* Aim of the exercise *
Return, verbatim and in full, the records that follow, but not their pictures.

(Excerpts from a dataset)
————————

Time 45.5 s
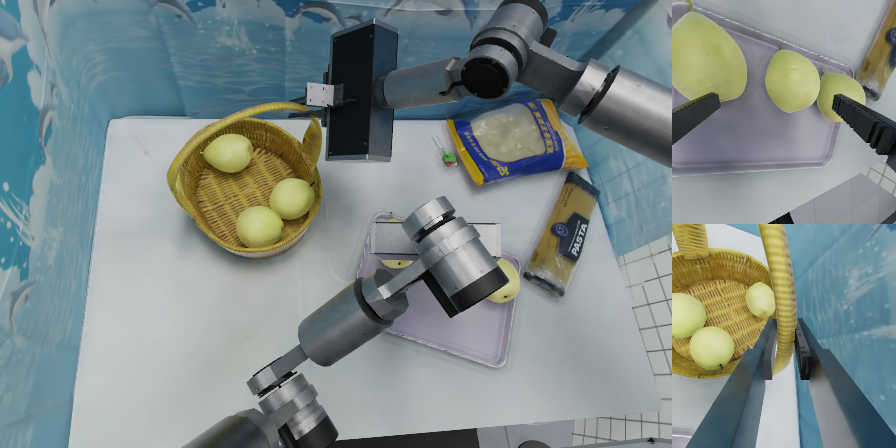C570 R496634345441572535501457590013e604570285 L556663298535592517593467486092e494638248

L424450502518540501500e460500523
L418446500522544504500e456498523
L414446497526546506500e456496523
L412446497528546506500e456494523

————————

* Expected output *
Time 45.5 s
C570 R496634345441572535501457590013e604570285 L556663298535592517593467486092e494638248

L424450502518540501500e460500523
L418446500522544504500e456498523
L414446497526546506500e456496523
L412446497528546506500e456494523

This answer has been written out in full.